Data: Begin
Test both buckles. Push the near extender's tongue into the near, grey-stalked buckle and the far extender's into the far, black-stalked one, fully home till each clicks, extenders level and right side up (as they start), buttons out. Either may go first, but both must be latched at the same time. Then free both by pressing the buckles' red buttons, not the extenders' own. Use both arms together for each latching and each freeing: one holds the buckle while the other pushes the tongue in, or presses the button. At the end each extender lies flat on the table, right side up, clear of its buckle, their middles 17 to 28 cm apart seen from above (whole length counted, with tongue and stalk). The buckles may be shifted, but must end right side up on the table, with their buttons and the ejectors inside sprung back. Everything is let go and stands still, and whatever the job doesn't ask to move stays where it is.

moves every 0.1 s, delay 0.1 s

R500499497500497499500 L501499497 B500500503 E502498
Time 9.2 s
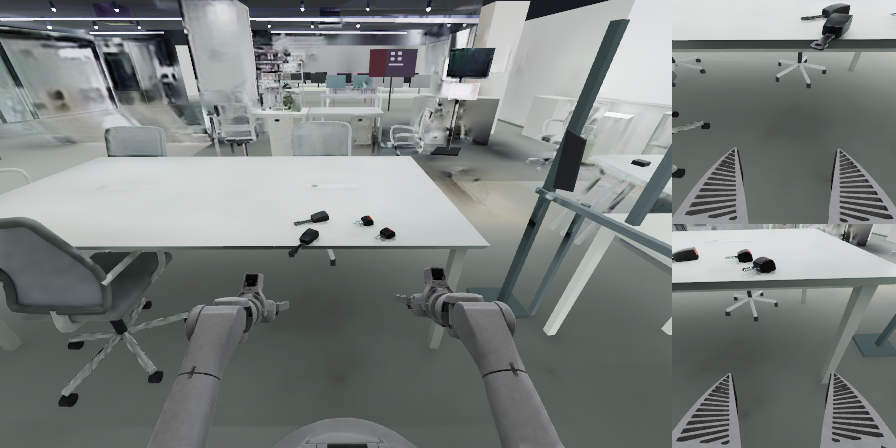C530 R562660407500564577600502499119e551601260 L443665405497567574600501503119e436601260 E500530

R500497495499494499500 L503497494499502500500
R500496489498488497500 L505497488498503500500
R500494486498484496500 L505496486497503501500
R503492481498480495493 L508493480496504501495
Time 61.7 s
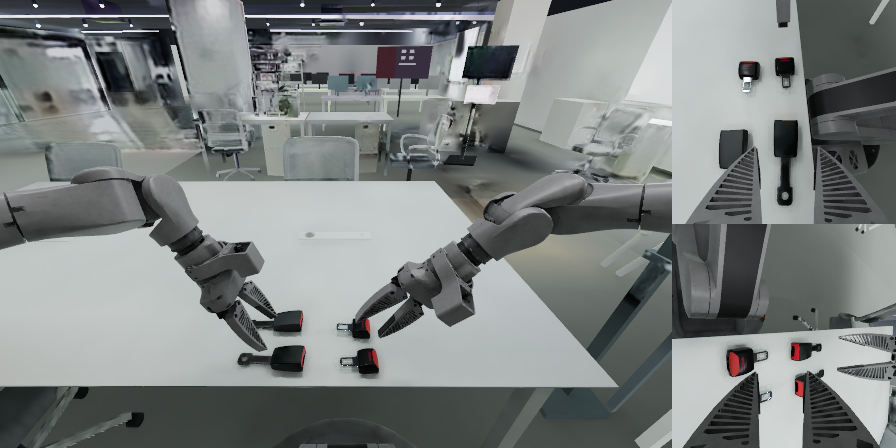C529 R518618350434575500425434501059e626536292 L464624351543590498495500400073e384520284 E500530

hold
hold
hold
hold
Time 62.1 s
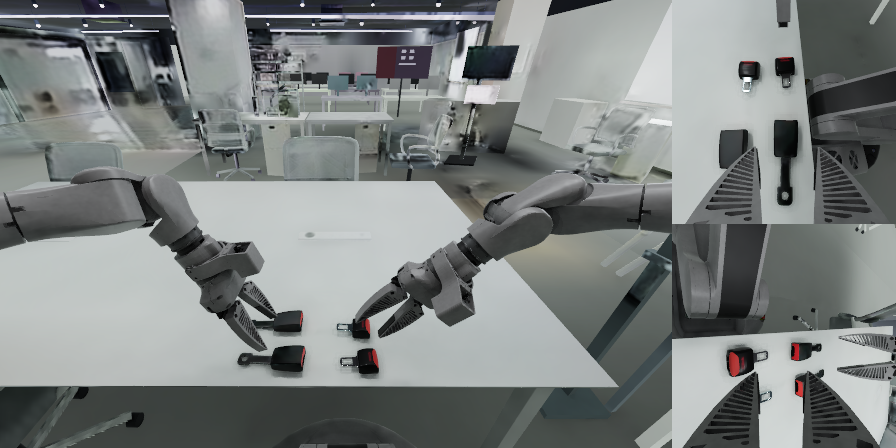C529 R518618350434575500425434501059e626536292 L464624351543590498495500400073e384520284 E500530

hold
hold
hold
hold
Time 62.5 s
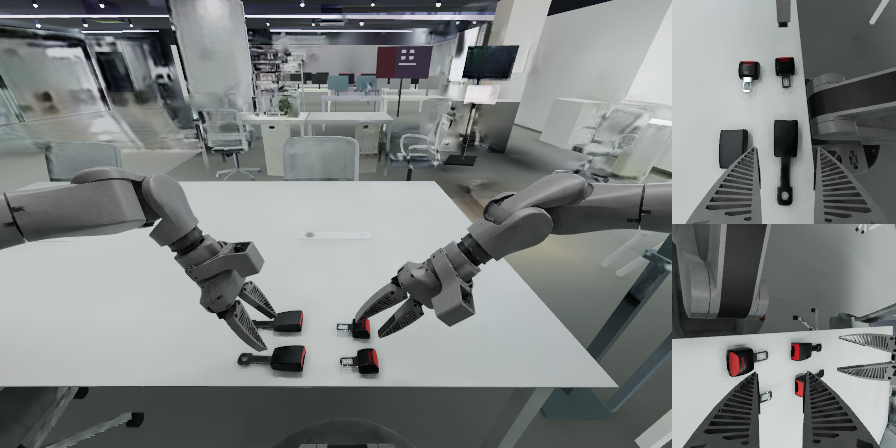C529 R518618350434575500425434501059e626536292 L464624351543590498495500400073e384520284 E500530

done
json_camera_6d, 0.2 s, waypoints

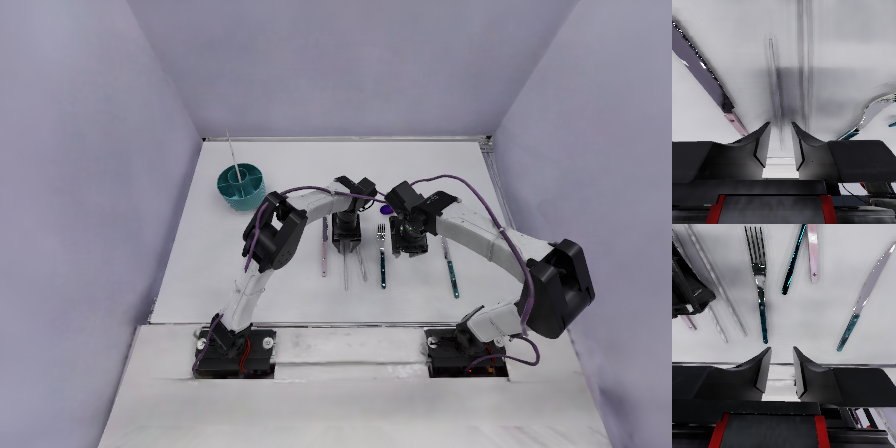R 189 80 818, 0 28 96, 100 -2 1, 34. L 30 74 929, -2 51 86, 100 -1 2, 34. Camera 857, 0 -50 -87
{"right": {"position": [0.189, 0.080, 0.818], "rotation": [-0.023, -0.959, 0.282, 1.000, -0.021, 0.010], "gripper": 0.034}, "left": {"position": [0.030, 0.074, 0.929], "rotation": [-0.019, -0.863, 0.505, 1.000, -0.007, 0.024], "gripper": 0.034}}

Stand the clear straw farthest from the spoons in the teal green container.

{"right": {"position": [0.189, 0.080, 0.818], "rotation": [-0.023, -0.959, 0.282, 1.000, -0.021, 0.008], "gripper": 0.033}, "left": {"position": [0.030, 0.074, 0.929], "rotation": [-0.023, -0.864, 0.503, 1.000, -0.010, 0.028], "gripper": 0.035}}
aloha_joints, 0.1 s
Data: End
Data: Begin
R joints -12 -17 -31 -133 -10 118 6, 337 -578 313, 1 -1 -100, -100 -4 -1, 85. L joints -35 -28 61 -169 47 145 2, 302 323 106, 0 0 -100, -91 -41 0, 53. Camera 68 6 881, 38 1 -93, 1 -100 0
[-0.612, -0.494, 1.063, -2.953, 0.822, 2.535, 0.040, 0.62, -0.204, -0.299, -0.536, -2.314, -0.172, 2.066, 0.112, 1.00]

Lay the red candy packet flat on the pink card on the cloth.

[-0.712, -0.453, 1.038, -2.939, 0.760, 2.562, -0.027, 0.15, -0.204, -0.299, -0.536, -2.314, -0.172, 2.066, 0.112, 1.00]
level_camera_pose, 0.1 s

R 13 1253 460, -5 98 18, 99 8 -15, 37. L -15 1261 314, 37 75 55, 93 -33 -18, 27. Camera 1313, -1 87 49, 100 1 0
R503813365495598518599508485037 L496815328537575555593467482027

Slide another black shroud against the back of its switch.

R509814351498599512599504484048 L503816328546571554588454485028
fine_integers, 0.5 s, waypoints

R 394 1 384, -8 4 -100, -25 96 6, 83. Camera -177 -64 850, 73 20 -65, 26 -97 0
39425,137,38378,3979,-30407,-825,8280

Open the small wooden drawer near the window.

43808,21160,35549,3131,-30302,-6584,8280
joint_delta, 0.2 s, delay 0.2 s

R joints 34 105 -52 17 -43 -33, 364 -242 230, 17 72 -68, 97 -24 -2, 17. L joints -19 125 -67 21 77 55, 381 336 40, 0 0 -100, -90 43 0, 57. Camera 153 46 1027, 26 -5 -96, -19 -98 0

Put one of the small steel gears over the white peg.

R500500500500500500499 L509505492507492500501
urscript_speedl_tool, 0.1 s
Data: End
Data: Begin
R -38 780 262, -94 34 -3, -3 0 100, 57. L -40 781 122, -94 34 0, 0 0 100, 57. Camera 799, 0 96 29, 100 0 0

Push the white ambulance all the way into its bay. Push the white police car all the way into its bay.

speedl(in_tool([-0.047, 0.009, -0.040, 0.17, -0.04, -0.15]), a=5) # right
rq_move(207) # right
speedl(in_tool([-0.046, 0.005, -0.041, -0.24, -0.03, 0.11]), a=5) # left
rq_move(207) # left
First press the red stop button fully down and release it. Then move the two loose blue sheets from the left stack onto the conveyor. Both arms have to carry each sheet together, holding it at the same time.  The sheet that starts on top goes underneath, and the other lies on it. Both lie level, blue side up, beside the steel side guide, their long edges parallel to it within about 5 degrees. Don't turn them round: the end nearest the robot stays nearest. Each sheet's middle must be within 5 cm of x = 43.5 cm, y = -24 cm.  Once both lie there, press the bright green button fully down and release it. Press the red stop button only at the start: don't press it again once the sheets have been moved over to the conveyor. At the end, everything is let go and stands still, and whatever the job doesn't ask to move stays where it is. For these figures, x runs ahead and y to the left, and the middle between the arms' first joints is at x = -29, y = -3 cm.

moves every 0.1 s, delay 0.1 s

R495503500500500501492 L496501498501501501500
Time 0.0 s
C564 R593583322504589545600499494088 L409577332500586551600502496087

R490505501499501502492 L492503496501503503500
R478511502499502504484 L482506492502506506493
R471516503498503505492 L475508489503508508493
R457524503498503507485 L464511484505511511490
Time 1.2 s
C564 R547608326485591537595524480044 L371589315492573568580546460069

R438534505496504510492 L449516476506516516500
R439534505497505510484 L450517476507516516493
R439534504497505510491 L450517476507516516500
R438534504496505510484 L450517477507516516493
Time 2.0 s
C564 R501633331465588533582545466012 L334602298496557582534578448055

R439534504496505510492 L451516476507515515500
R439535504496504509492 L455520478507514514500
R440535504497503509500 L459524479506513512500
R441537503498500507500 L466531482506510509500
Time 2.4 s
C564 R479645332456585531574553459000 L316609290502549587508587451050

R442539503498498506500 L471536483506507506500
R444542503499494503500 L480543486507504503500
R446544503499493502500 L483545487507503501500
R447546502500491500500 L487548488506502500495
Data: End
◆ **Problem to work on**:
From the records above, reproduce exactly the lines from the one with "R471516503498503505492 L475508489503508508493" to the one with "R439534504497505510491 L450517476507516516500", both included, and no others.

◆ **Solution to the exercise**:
R471516503498503505492 L475508489503508508493
R457524503498503507485 L464511484505511511490
Time 1.2 s
C564 R547608326485591537595524480044 L371589315492573568580546460069

R438534505496504510492 L449516476506516516500
R439534505497505510484 L450517476507516516493
R439534504497505510491 L450517476507516516500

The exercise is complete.